国は雇用に責任を持つべき/関係省庁等に働きかけ
<松永>
 全港湾も加盟する全国港湾は毎年春闘期に中央行動を展開しているが、今年も三月に行った中央行動で、国土交通省や厚生労働省、資源エネルギー庁など各省庁への申し入れを行った。
 この課題では国交省と厚労省がエネ庁に対し、「雇用と就労への影響の発生の防止・最小化」を要請するなど、結構労働者の視点に立って動いてくれている。
 エネ庁に対しては改めて六月に開く全国港湾の地方港対策会議の場を利用してリモート形式で申し入れを行いたい。
 併せて、全港湾としても直接影響を受ける港を抱える地本、支部が協力関係にある政党、議員などへの要請行動も行っている。参加した議員からは「雇用を守ることが大切」「原発再稼動につながる動きに反対」との声が上がるなど、私たちの要求にかなり理解を示してくれた。国会でも労働者側の立場に立った質問を行ってくれた議員もいた。
 またこの問題で連合とも意見交換を行い、「廃止・縮小」が港湾の職場にも多大な影響があるという認識を共有することができた。

<松谷>
 今、二カ月に一回、国交省と「港湾労政懇話会」を設置し、定期的に意見交換を行っている。赤羽国交相が国会で言及するなど、正式なものと位置づけられているものだ。この場も活用しながら、私たちの主張を訴えていきたい。
 一九六〇年代に本格化した「石炭から石油へ」というエネルギー政策の転換の際、炭鉱離職者を救済するための法律までできた。それで十分だったわけではないが、今回も国は雇用保障をセットに考えるべきだ。しかし、未だに国は電力会社任せのままだ。

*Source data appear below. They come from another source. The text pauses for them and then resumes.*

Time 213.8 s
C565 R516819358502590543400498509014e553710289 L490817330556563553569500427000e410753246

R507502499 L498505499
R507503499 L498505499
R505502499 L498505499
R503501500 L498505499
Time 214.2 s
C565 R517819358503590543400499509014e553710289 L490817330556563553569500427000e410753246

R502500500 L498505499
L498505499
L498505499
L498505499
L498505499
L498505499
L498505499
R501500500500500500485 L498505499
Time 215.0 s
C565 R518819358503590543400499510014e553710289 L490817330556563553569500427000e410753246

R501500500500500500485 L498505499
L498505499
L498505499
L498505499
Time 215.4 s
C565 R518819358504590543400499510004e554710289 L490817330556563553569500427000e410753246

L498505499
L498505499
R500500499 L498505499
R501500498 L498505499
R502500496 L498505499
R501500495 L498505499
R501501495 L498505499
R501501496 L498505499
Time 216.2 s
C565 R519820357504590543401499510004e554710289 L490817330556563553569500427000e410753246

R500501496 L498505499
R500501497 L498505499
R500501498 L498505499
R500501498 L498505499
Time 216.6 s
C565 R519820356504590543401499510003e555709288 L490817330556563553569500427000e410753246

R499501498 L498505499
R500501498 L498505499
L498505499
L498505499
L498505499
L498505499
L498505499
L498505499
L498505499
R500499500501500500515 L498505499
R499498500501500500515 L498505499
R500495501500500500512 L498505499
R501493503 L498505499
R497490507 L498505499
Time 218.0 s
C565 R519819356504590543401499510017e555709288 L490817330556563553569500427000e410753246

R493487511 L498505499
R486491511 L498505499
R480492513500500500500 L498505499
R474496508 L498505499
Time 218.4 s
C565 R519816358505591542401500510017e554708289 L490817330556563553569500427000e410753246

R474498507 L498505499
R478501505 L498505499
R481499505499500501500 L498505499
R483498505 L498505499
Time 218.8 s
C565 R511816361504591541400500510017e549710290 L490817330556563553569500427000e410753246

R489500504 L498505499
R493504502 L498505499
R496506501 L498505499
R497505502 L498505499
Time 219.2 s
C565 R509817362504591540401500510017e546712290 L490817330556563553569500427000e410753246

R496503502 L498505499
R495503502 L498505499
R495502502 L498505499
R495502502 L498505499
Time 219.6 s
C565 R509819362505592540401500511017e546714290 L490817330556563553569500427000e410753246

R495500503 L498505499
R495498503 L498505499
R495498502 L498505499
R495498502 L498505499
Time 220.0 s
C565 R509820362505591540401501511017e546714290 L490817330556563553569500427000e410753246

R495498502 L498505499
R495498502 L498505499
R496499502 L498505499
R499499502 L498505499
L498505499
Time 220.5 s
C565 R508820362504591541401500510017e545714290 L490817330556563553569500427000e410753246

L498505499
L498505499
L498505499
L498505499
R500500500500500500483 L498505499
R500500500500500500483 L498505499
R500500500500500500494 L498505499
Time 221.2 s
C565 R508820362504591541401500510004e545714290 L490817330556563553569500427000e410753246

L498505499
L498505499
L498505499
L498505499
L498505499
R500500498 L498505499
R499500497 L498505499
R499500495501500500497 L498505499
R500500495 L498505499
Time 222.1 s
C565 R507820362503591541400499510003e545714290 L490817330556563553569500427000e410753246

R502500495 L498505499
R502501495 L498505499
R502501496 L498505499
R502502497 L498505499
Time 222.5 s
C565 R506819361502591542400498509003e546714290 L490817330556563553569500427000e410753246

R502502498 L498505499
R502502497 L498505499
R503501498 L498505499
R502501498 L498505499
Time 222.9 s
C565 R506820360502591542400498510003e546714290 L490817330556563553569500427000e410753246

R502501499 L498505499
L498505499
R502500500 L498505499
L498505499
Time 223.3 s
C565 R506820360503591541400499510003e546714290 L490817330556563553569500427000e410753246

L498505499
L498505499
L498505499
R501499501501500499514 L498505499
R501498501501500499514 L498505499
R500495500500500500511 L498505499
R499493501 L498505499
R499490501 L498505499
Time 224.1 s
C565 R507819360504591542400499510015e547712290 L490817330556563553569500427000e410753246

 また地方港の事業者の中には「石炭荷役がなくなれば、会社を畳む」と平気で言う経営者も多い。本当の経営者なら、別の荷物を必死で探して会社の存続と雇用を守るはずだ。

一部の富裕層しか見ない菅政権/現場からの声こそ力
<松永>
 石炭火力発電所の廃止をめざす韓国では、政府が巨費を投じて新たな環境産業での雇用創出に乗り出している(注)。欧州連合(EU)加盟国も「公平な移行」をスローガンにあくまで国が雇用に責任をもつ形で進めようとしている。例えばフランスでは水素の製造施設を建設するなどして雇用を維持しようとしている。
 この点でいえば日本では各省庁はがんばっていると思うが、それを束ねる政権がダメだ。一部の富裕層しか見ていない。労働者がいなくなった日本という国を想像したことがあるのか。労働者がいなくなるということは購買力がなくなるということだ。本当にこんな国のあり方でいいのかと思う。労働者の生活や雇用を含んだパッケージで政策をつくっていかなくてはいけないはずだ。
 また二一春闘を闘うなかで、日本港運協会(業界団体)にも対応を求めていたが、協定書のなかに「日港協として…事業継続と雇用維持の観点から必要に応じ関係行政に働きかける」との文言が盛り込まれた。この課題でようやく業界とも一致点が見出せた。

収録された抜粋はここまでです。